S3-compatible storage

Use this option for AWS S3, Cloudflare R2, Garage, MinIO, and similar providers. Create the three buckets first, then set:

STORAGE_PROVIDER=s3
S3_ENDPOINT=              # leave blank for AWS S3; set for R2, Garage, or MinIO
S3_REGION=auto            # use your AWS region for AWS S3
S3_ACCESS_KEY_ID=
S3_SECRET_ACCESS_KEY=
S3_PROCEDURE_IMAGES_BUCKET=procedure-images
S3_PROCEDURE_IMPORTS_BUCKET=procedure-imports
S3_PROCEDURE_AUDITS_BUCKET=audit-exports

For many MinIO and Garage deployments, also set S3_FORCE_PATH_STYLE=true.

Supabase Storage

Use this option if you already have a Supabase project and want to store files there:

STORAGE_PROVIDER=supabase
SUPABASE_URL=https://your-project.supabase.co
SUPABASE_SERVICE_ROLE_KEY=your-service-role-key

Create these Supabase Storage buckets:

  • procedure-images
  • procedure-imports
  • audit-exports

5. Configure Google OAuth

If you want Google sign-in, create a web OAuth client in Google Cloud Console and register this redirect URI:

https://your-domain.com/api/auth/callback/google

Then add the credentials to your environment:

GOOGLE_CLIENT_ID=
GOOGLE_CLIENT_SECRET=

6. Build and start

Build the image and start all services:

docker compose up --build

When the container starts, it runs database migrations automatically and then starts the Next.js server. Locally, open http://localhost:3000. In production, point your reverse proxy at the app container on port 3000.

Build-time environment variables

Most environment variables are read when the container starts. Variables prefixed with NEXT_PUBLIC_ are different: Next.js embeds them into the browser bundle during docker compose up --build.

The important self-hosting value is:

NEXT_PUBLIC_DEPLOY_MODE=self-hosted

If you change NEXT_PUBLIC_DEPLOY_MODE or NEXT_PUBLIC_APP_URL, rebuild the image. If you only change runtime values such as database, Redis, email, or storage credentials, restart the container.

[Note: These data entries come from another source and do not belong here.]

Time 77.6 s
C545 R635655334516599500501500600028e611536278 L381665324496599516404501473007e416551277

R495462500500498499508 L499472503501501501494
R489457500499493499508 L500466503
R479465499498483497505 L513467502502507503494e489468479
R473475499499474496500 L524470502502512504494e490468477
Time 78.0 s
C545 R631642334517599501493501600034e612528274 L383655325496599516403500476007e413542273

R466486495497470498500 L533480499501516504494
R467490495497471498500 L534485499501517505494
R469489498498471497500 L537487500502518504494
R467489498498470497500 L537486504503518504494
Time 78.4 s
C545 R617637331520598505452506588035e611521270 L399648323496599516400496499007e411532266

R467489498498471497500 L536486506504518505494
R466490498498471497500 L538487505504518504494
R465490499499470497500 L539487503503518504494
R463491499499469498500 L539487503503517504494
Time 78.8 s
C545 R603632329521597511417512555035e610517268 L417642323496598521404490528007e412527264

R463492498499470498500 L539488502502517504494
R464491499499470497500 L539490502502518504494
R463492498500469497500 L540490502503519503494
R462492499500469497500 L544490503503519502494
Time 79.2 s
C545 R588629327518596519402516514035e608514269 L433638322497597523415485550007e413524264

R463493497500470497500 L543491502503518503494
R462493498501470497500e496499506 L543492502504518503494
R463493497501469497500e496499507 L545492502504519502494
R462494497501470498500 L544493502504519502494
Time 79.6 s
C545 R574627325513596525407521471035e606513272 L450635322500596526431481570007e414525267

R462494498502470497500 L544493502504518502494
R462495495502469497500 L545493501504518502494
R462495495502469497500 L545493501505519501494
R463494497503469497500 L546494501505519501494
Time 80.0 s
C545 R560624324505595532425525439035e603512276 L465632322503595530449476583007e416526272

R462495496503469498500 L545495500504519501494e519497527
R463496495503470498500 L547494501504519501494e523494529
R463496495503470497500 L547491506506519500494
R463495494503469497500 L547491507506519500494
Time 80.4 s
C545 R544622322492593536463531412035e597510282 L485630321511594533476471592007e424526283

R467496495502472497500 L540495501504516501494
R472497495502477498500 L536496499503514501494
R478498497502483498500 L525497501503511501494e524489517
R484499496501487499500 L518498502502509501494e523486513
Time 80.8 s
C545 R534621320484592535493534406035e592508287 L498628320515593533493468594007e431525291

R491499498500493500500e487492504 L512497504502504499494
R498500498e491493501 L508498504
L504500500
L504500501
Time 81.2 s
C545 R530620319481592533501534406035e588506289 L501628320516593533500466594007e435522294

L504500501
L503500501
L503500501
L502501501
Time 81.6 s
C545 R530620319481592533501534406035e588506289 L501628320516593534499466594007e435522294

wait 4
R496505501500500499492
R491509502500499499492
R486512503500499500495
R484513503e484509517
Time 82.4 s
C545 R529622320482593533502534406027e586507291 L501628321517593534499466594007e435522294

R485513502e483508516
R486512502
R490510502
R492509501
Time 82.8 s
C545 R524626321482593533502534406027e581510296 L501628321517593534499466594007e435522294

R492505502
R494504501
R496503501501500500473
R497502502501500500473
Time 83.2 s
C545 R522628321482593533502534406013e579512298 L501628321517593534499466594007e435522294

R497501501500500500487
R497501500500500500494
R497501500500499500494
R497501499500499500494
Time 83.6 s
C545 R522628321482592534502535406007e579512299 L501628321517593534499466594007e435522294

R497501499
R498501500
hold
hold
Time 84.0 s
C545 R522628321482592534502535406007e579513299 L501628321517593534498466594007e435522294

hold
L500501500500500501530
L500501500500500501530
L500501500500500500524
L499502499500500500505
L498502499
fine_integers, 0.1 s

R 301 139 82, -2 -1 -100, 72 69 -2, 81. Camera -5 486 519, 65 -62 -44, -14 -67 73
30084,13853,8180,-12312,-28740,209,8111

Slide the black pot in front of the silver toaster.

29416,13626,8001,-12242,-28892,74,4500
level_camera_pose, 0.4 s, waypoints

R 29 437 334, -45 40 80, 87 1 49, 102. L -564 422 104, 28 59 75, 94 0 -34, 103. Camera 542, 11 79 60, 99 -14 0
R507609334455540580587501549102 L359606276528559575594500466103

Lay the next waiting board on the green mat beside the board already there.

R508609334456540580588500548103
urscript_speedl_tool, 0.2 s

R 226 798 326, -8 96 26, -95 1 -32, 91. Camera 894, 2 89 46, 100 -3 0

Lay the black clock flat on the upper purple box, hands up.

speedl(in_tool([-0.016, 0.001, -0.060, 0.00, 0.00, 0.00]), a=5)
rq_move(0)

# Rebuild after NEXT_PUBLIC_* changes
docker compose up --build

# Restart after runtime-only environment changes
docker compose up -d

Service architecture

  • app: Navis Docs Next.js app, exposed on port 3000
  • db: Postgres with pgvector, persisted in the db_data Docker volume
  • redis: Redis, persisted in the redis_data Docker volume

Upgrading

Pull the latest code, rebuild the image, and start the services again:

git pull
docker compose pull
docker compose up --build

Migrations run automatically before the app starts. Before major upgrades, back up your Postgres data, .env file, and object storage buckets.

Troubleshooting

Check service status

docker compose ps

Follow app logs

docker compose logs -f app

App cannot connect to Postgres

Inside Docker Compose, use the service hostname db, not localhost:

DATABASE_URL=postgresql://postgres:password@db:5432/navis_docs

OAuth redirect mismatch

Check that Google Cloud Console contains the exact redirect URI for your deployment:

https://your-domain.com/api/auth/callback/google

Cloud-only UI still appears

Set NEXT_PUBLIC_DEPLOY_MODE=self-hosted and rebuild the image with docker compose up --build.